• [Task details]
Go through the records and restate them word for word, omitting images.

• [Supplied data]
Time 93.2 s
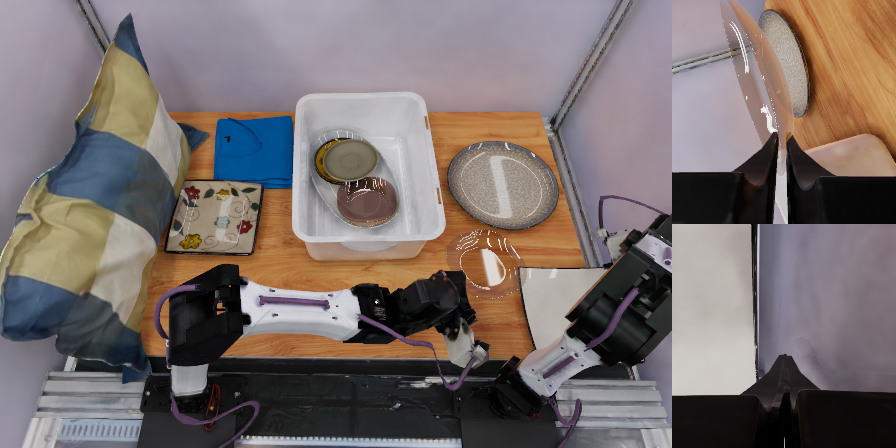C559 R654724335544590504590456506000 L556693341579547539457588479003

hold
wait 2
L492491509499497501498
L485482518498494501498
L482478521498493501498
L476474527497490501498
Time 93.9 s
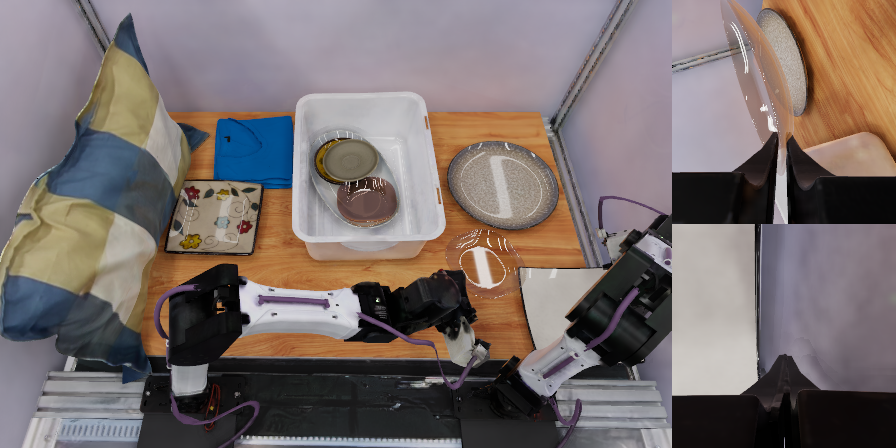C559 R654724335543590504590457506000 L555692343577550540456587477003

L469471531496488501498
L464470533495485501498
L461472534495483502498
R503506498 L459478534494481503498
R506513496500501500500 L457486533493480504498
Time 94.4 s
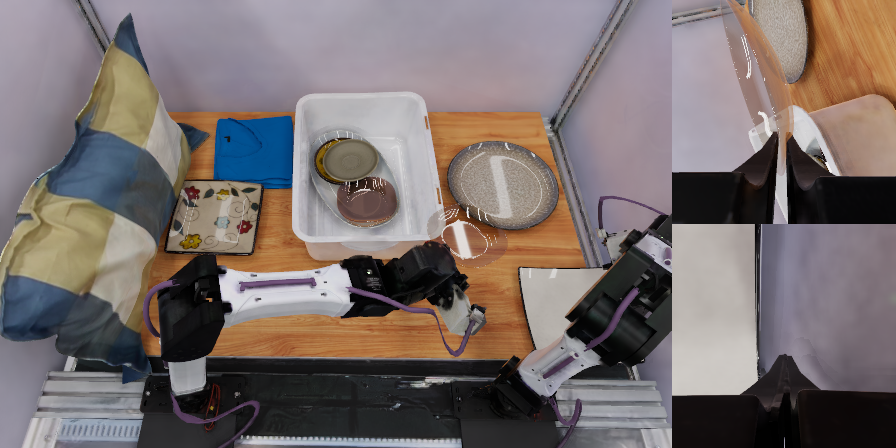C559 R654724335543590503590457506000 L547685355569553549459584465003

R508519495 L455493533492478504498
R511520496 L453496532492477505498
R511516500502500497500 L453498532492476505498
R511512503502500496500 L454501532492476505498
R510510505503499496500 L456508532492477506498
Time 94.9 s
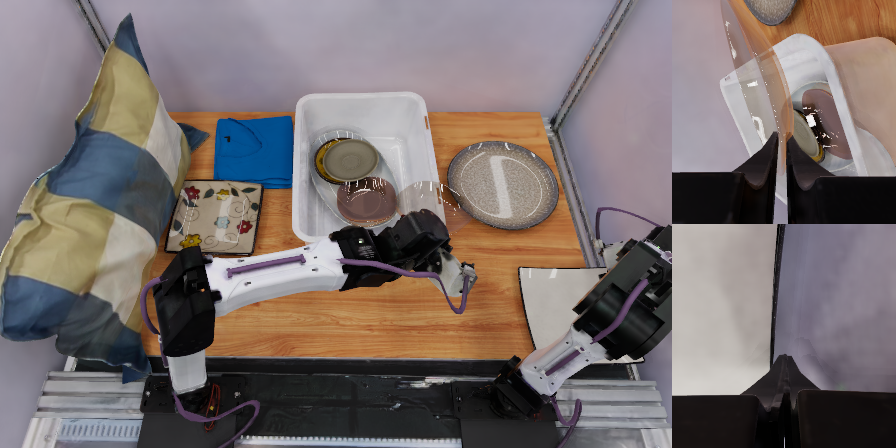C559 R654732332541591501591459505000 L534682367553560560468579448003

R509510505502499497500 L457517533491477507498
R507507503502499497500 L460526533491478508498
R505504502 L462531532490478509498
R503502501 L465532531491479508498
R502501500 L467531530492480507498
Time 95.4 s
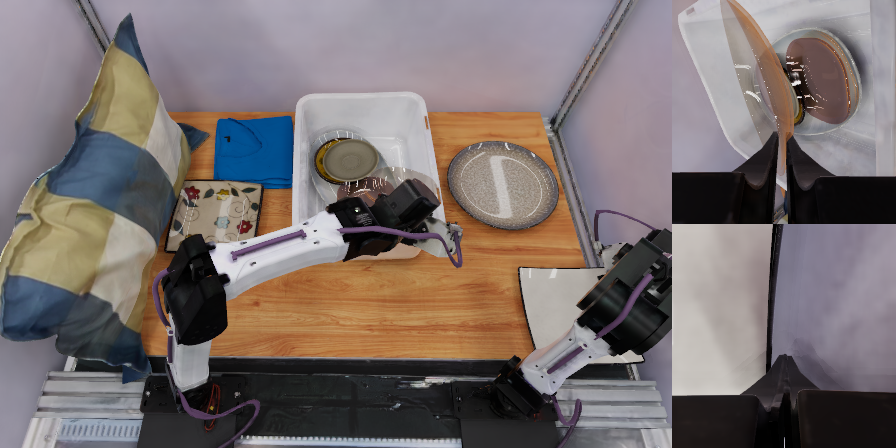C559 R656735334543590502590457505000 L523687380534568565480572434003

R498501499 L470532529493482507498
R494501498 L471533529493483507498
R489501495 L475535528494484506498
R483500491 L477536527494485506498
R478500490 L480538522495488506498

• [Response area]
Time 93.2 s
C559 R654724335544590504590456506000 L556693341579547539457588479003

hold
wait 2
L492491509499497501498
L485482518498494501498
L482478521498493501498
L476474527497490501498
Time 93.9 s
C559 R654724335543590504590457506000 L555692343577550540456587477003

L469471531496488501498
L464470533495485501498
L461472534495483502498
R503506498 L459478534494481503498
R506513496500501500500 L457486533493480504498
Time 94.4 s
C559 R654724335543590503590457506000 L547685355569553549459584465003

R508519495 L455493533492478504498
R511520496 L453496532492477505498
R511516500502500497500 L453498532492476505498
R511512503502500496500 L454501532492476505498
R510510505503499496500 L456508532492477506498
Time 94.9 s
C559 R654732332541591501591459505000 L534682367553560560468579448003

R509510505502499497500 L457517533491477507498
R507507503502499497500 L460526533491478508498
R505504502 L462531532490478509498
R503502501 L465532531491479508498
R502501500 L467531530492480507498
Time 95.4 s
C559 R656735334543590502590457505000 L523687380534568565480572434003

R498501499 L470532529493482507498
R494501498 L471533529493483507498
R489501495 L475535528494484506498
R483500491 L477536527494485506498
R478500490 L480538522495488506498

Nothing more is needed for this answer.